The boy tipped his staff toward the barge.
“We’ll save them when the waters rise.”
“Hang on,” said the older swamper. “They can’t just take him.”
“Watch them, brother.”
The man was sweating profusely now; it blistered his face like a plague.
“I won’t have it. I’m the one bought Mo from that gator park. He’s mine.”
“He’s fought well for y
ou,” said the boy. “It’s time.”
The man was shaking visibly now. His voice was a strangled whisper.
“Don’t let them take him,” he said. “Please.”
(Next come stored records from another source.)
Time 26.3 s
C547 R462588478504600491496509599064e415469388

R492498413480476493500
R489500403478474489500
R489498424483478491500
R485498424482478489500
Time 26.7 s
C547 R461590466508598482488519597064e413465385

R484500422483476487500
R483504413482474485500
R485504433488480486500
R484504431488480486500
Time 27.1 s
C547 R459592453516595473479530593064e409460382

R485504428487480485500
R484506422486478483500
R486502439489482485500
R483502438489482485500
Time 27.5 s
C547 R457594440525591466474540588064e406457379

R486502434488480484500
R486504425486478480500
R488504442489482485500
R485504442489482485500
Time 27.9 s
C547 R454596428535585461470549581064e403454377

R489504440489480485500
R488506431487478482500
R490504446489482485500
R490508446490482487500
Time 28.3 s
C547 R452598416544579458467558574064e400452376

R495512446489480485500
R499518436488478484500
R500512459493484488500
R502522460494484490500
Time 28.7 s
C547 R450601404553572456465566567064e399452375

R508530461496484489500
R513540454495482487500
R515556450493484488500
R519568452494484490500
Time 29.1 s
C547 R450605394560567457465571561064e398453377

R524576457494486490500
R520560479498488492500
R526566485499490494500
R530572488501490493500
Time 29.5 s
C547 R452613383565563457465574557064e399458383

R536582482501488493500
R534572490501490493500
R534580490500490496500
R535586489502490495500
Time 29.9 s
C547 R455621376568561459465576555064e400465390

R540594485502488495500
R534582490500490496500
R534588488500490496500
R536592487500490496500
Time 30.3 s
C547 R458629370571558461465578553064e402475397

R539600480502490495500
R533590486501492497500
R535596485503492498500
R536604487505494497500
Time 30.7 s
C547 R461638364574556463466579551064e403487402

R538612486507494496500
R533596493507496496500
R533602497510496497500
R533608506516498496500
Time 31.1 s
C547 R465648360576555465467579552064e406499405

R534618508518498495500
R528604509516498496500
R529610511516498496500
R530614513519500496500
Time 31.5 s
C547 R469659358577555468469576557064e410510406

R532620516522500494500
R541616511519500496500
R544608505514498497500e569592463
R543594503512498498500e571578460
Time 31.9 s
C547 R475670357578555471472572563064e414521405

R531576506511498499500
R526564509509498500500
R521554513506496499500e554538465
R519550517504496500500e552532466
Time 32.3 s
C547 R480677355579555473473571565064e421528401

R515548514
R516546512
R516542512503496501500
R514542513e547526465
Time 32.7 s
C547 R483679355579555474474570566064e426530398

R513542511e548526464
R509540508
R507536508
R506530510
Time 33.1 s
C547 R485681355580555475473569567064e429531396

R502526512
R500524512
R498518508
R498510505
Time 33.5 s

The boy stood with the long rod of the bangstick held upright in his hand, his eyes calm and blue. He was in charge now. Unafraid of the strangers, or the world that sent them.
“Take him,” he said.
Malaya and Anse looked at each other, then bent toward the bound reptile. The older swamper quivered in place, as if bound by some paralyzing spell. He was staring at Mighty Mo, this three-footed lizard king, and Malaya saw a wild love in his eyes. The spell broke and his body flooded into action. He lunged at them, drawing his knife.
“No!”
The bangstick flashed in the boy’s hand, wheeling outward to strike the man’s wrist with a crack. The knife was knocked from his hand, flashing into the dirt, and then the staff reversed direction, slung around the boy’s body at a diagonal, striking the older swamper behind the knees. He buckled to the dirt, as if receiving grace, his injured hand clutched to his chest. Again the staff whipped about the boy’s body and drove the man into the ground, the powerhead placed against his heart. A little pressure and a round of .357 Magnum would discharge into his chest.
“I told you about calling me sissy,” said the boy.
The man’s whole body was clenched, as if skewered. His eyes were wide.
“Please,” he croaked.
The boy spoke to Malaya and Anse, not turning his head.
“Take the crocodile,” he said. “And don’t ever come back.”
They bent and took a rope hitched under the croc’s forelegs. The knot veed outward, giving them each a length of towline. They slung the lines over their shoulders and began hauling the reptile from the clearing, heavy as a beached boat. Their heads were bent, their chins low. Each listening for the sound of a shot, like the first crack of a coming storm.